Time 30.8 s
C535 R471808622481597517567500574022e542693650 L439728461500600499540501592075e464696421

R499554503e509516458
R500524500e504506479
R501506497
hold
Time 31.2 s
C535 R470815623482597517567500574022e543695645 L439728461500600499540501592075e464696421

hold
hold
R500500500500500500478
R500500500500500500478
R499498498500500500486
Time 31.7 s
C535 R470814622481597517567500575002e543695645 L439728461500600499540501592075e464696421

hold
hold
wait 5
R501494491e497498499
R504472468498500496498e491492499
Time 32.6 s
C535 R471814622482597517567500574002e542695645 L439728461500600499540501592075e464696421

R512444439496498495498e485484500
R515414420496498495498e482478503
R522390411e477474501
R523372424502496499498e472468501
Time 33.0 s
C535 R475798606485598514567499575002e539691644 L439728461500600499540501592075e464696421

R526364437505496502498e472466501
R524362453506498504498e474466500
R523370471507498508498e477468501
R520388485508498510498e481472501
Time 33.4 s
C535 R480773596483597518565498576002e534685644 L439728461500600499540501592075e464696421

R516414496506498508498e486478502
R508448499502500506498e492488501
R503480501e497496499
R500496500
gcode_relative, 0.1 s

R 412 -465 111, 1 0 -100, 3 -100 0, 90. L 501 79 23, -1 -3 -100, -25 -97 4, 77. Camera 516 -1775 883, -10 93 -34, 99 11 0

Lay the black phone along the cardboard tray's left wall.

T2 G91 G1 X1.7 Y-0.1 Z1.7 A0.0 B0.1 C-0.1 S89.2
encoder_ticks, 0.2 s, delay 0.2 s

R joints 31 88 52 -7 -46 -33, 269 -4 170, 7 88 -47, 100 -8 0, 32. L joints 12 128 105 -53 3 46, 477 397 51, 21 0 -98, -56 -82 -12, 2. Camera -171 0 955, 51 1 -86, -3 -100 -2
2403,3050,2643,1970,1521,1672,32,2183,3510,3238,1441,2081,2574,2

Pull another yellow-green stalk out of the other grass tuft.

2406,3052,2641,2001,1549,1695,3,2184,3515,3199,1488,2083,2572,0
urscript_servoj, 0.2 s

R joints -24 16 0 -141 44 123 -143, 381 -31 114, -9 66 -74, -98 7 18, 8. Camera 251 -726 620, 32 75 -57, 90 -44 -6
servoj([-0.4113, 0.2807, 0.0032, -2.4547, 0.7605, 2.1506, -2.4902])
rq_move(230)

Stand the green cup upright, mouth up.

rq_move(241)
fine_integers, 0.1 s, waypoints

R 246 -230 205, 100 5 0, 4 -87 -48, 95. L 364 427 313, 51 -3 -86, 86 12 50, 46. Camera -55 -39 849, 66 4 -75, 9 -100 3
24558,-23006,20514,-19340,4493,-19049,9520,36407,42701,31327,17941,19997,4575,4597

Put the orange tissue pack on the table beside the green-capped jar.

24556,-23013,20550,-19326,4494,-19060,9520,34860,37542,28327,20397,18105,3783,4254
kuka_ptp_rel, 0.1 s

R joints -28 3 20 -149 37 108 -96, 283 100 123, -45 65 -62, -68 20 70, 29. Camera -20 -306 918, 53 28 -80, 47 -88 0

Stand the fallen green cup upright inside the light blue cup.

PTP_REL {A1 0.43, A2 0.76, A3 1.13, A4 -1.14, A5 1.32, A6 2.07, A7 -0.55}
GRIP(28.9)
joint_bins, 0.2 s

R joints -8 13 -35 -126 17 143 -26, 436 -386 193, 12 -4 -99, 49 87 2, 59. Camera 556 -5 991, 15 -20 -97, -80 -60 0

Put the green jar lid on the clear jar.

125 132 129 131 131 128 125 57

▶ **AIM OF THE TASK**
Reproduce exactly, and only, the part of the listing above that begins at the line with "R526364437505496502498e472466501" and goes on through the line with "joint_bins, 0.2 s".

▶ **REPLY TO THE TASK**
R526364437505496502498e472466501
R524362453506498504498e474466500
R523370471507498508498e477468501
R520388485508498510498e481472501
Time 33.4 s
C535 R480773596483597518565498576002e534685644 L439728461500600499540501592075e464696421

R516414496506498508498e486478502
R508448499502500506498e492488501
R503480501e497496499
R500496500
gcode_relative, 0.1 s

R 412 -465 111, 1 0 -100, 3 -100 0, 90. L 501 79 23, -1 -3 -100, -25 -97 4, 77. Camera 516 -1775 883, -10 93 -34, 99 11 0

Lay the black phone along the cardboard tray's left wall.

T2 G91 G1 X1.7 Y-0.1 Z1.7 A0.0 B0.1 C-0.1 S89.2
encoder_ticks, 0.2 s, delay 0.2 s

R joints 31 88 52 -7 -46 -33, 269 -4 170, 7 88 -47, 100 -8 0, 32. L joints 12 128 105 -53 3 46, 477 397 51, 21 0 -98, -56 -82 -12, 2. Camera -171 0 955, 51 1 -86, -3 -100 -2
2403,3050,2643,1970,1521,1672,32,2183,3510,3238,1441,2081,2574,2

Pull another yellow-green stalk out of the other grass tuft.

2406,3052,2641,2001,1549,1695,3,2184,3515,3199,1488,2083,2572,0
urscript_servoj, 0.2 s

R joints -24 16 0 -141 44 123 -143, 381 -31 114, -9 66 -74, -98 7 18, 8. Camera 251 -726 620, 32 75 -57, 90 -44 -6
servoj([-0.4113, 0.2807, 0.0032, -2.4547, 0.7605, 2.1506, -2.4902])
rq_move(230)

Stand the green cup upright, mouth up.

rq_move(241)
fine_integers, 0.1 s, waypoints

R 246 -230 205, 100 5 0, 4 -87 -48, 95. L 364 427 313, 51 -3 -86, 86 12 50, 46. Camera -55 -39 849, 66 4 -75, 9 -100 3
24558,-23006,20514,-19340,4493,-19049,9520,36407,42701,31327,17941,19997,4575,4597

Put the orange tissue pack on the table beside the green-capped jar.

24556,-23013,20550,-19326,4494,-19060,9520,34860,37542,28327,20397,18105,3783,4254
kuka_ptp_rel, 0.1 s

R joints -28 3 20 -149 37 108 -96, 283 100 123, -45 65 -62, -68 20 70, 29. Camera -20 -306 918, 53 28 -80, 47 -88 0

Stand the fallen green cup upright inside the light blue cup.

PTP_REL {A1 0.43, A2 0.76, A3 1.13, A4 -1.14, A5 1.32, A6 2.07, A7 -0.55}
GRIP(28.9)
joint_bins, 0.2 s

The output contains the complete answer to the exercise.